Secondly, I think your best course of action FOR YOURSELF is some professionally counseling. You talked about a great many issues here....most of which no doubt stem from you early childhood molestations. It's not a bit shocking or surprising to me that your sexual identity is confusing to you, afterall, where do you fit? How does a child's mind interpret sexual aggression? How does a child's mind translate the 'good feelings' that do take place during sex play (even to a child) How does a child evaluate themselves when they've been victimized without internalizing the quilt for having been victimized? How does a child sort out good men from bad ones when the ones closest to you, the ones with whom you should have been safe, are in fact the perpetrators of these henious assaults? How does a child decide that to protect themselves from men that perhaps a woman is 'safer'...but then how does that woman child...live with that choice when her instinctual drive is to be with a man.

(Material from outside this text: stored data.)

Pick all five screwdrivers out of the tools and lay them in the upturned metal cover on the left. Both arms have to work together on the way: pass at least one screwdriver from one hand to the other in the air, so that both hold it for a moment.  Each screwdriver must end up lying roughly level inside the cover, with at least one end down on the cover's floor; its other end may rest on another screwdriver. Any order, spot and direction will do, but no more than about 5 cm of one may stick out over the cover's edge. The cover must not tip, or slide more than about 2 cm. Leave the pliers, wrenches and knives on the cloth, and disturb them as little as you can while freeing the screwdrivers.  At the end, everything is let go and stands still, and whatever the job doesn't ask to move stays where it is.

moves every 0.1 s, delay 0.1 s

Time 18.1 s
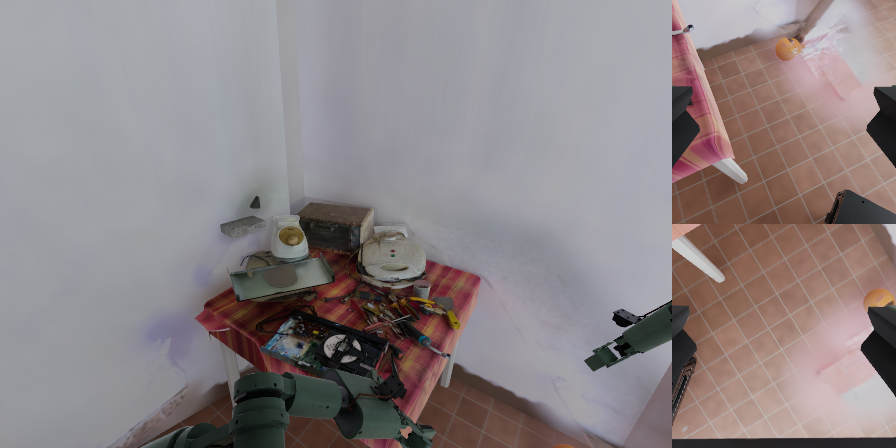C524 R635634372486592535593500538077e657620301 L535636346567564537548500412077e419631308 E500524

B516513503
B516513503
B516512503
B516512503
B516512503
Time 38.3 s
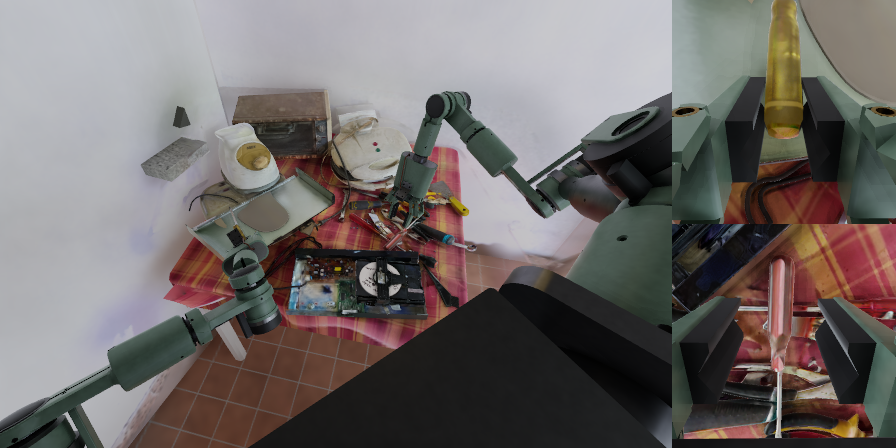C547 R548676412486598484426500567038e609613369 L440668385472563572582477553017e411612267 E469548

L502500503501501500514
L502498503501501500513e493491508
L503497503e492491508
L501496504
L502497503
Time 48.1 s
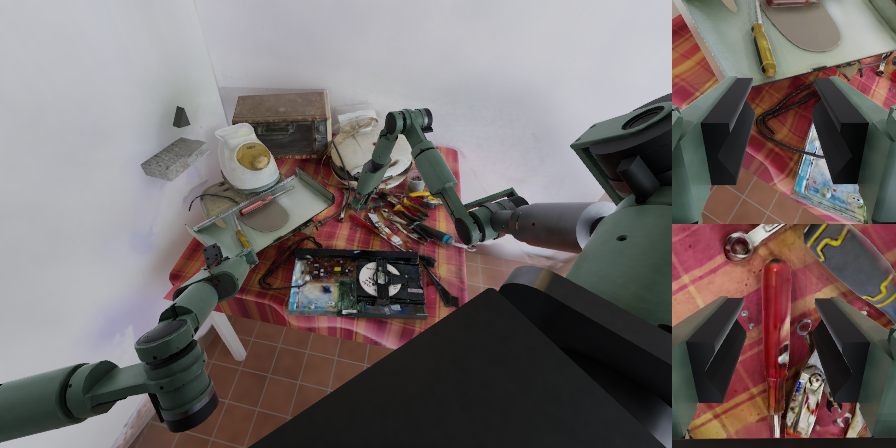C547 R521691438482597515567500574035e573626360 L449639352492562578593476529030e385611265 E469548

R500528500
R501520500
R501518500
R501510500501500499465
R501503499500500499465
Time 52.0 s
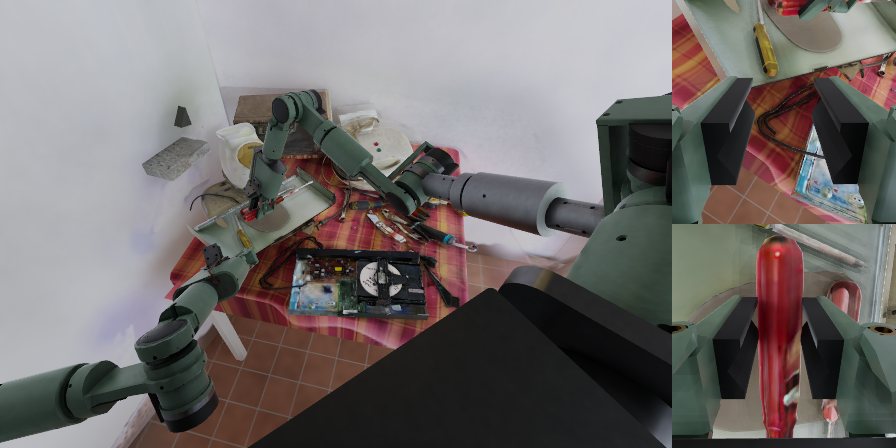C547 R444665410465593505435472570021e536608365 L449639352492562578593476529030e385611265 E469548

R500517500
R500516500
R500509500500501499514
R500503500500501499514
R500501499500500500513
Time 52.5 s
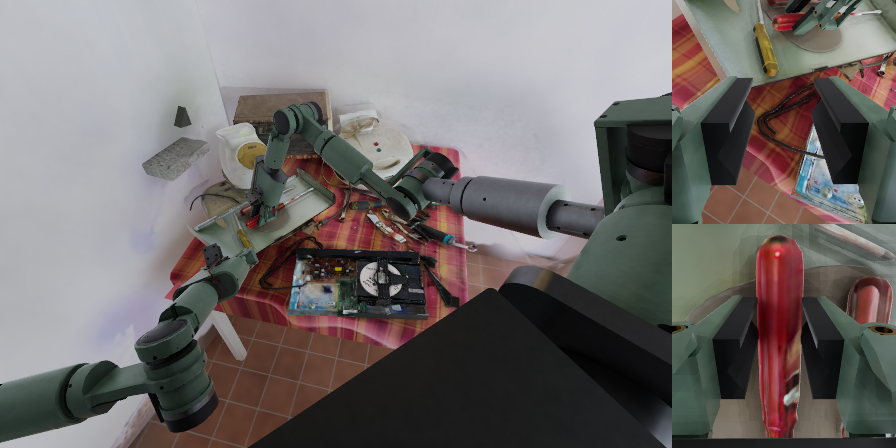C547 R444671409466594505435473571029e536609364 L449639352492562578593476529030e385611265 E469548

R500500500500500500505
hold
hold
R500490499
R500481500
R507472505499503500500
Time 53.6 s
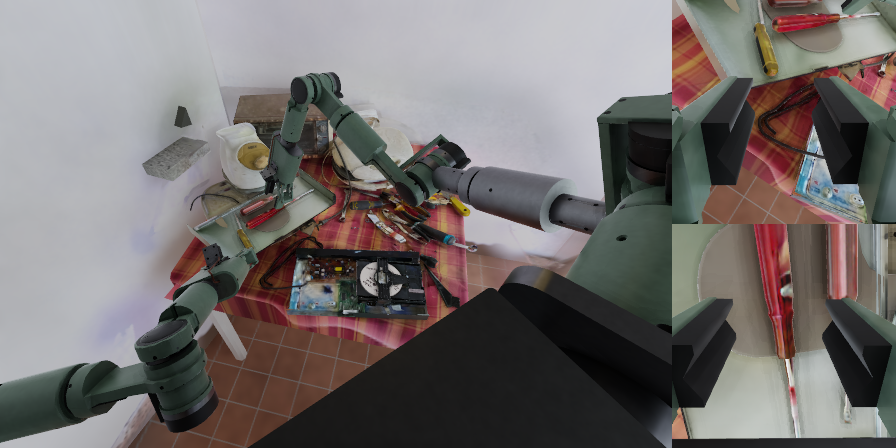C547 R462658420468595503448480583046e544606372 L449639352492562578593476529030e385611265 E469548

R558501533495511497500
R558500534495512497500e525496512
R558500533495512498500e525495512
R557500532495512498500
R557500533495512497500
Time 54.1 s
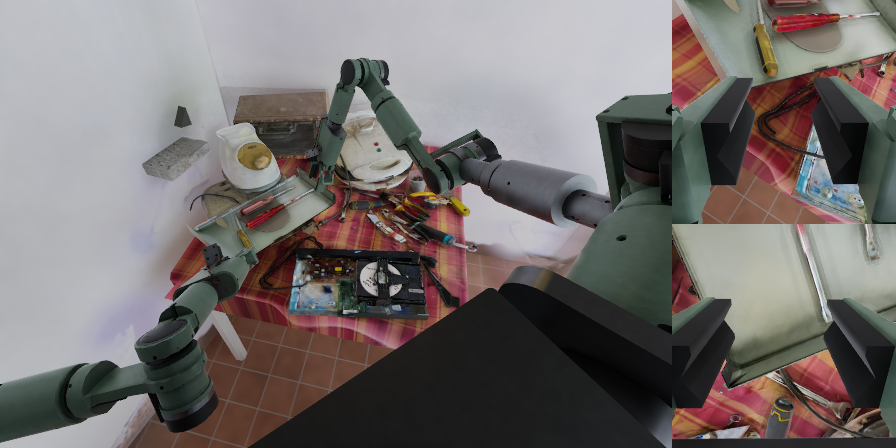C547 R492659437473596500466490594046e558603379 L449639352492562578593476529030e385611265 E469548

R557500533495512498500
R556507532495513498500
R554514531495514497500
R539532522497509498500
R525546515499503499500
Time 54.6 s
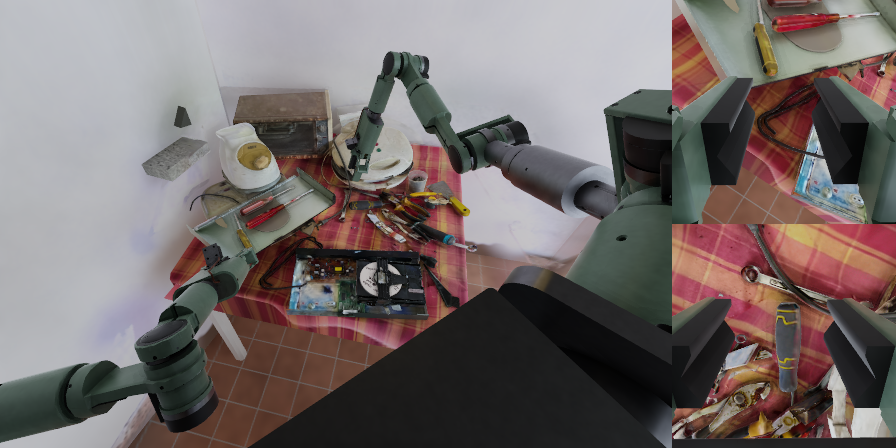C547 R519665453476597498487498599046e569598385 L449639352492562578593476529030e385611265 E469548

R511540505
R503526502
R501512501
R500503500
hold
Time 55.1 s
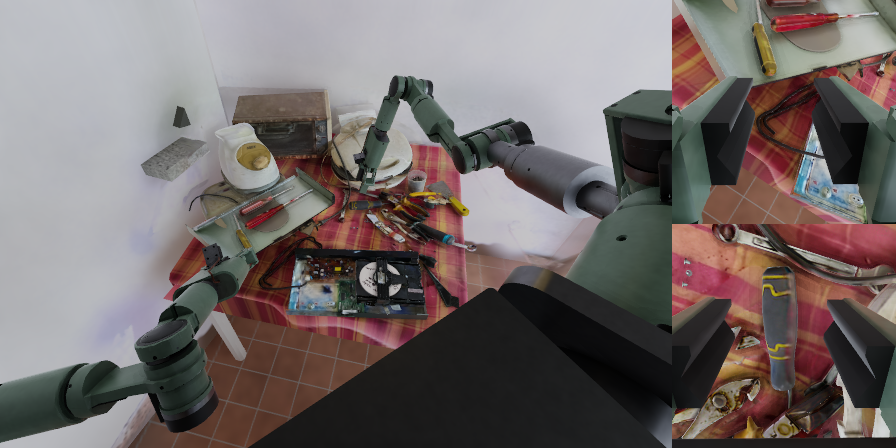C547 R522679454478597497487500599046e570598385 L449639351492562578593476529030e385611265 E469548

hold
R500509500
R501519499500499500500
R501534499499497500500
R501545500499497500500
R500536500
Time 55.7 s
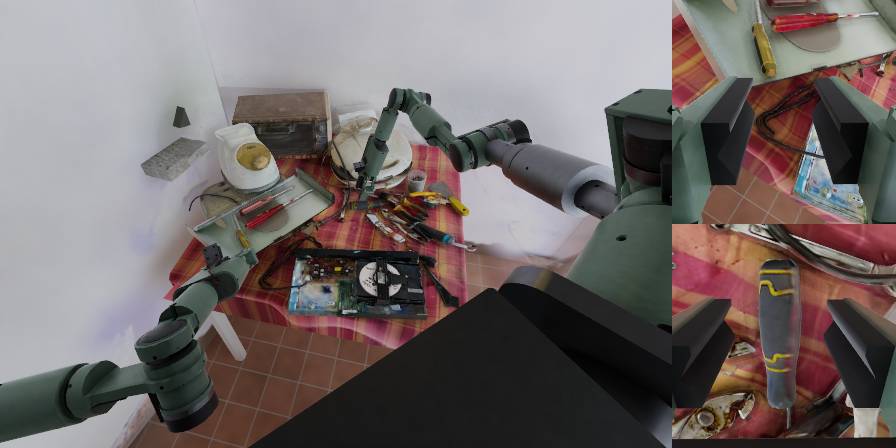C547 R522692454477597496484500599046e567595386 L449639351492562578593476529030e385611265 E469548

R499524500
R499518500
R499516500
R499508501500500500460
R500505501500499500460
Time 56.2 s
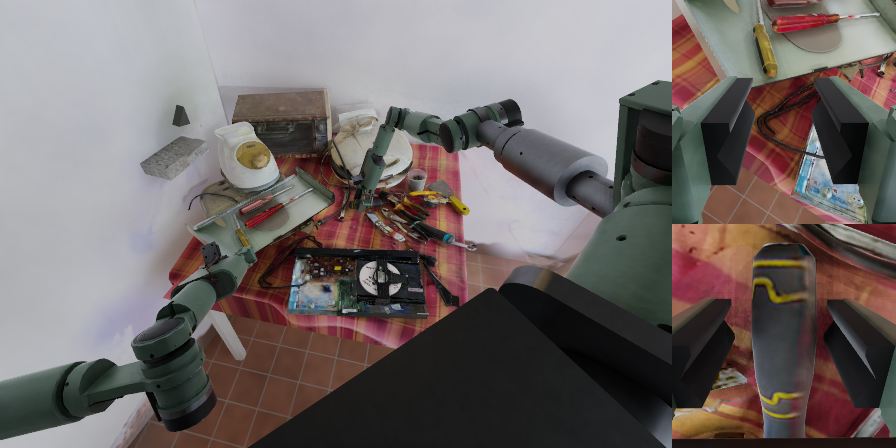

As to your H's A, it seems to take on a different view now that you have 'told all.' I certainly don't mean to give your H a pass..NOT AT ALL...but, I can see where his confusion over your confusion may have made him seek out affirmation of his desirability as a man.
You have been the victim of a great tragedy, having had your childhood stolen from you and then to go on into early adulthood confused by all the mixed signals throw your way.
I wish that you could seek professional counseling, through your local mental health clinic if necessary, because you need to find YOUR answers...so that YOU will come to accept yourself for who and what you really are AND so you can find a safe place to live and be you again...free of ghosts, free of confusion...free of heartache.